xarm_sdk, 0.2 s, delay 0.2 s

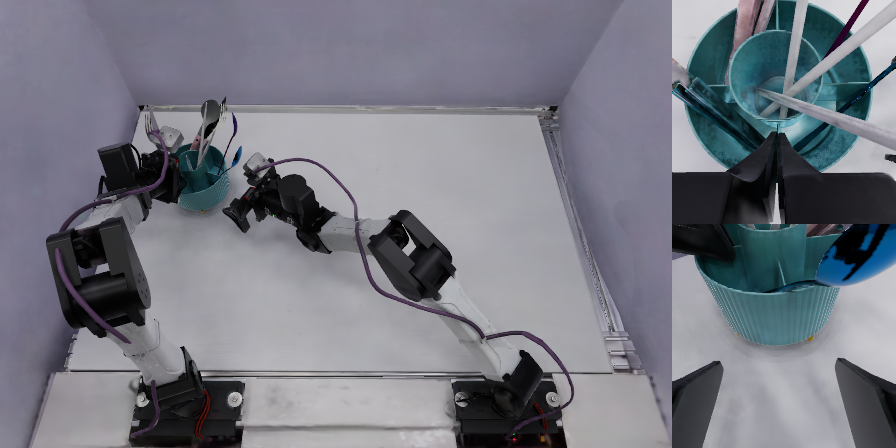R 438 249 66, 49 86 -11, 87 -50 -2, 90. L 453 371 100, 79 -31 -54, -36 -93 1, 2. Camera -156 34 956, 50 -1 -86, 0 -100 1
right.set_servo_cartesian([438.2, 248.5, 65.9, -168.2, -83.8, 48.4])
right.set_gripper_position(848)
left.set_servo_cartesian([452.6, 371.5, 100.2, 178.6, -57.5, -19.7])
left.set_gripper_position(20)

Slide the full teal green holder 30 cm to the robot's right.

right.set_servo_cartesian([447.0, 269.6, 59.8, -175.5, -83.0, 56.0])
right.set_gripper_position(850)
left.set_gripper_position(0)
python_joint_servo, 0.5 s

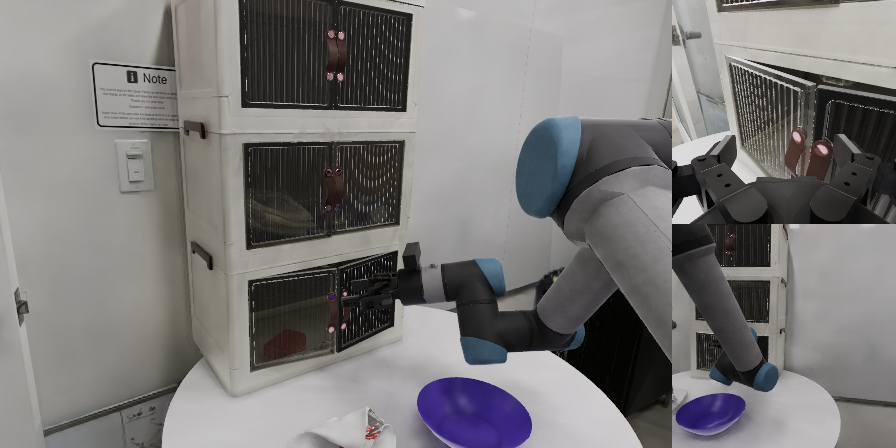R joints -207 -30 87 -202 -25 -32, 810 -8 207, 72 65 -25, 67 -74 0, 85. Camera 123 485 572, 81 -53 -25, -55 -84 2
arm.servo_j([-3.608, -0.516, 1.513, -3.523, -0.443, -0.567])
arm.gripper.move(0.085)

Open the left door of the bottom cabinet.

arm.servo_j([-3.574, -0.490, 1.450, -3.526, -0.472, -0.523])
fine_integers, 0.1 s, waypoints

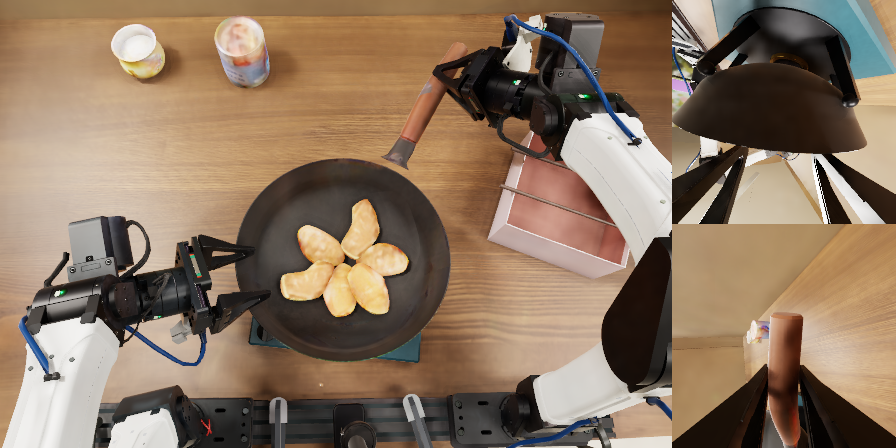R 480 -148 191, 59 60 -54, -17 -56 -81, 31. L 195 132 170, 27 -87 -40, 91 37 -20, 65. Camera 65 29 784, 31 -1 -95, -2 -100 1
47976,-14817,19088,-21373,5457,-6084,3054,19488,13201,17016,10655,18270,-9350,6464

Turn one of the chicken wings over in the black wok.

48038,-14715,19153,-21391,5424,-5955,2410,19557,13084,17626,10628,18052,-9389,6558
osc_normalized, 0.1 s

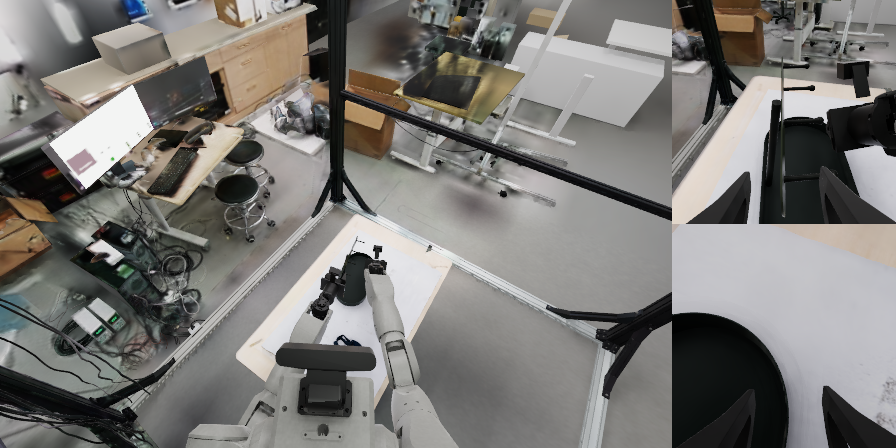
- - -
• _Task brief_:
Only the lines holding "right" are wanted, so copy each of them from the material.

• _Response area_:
right.set_servo_cartesian([438.2, 248.5, 65.9, -168.2, -83.8, 48.4])
right.set_gripper_position(848)
Slide the full teal green holder 30 cm to the robot's right.
right.set_servo_cartesian([447.0, 269.6, 59.8, -175.5, -83.0, 56.0])
right.set_gripper_position(850)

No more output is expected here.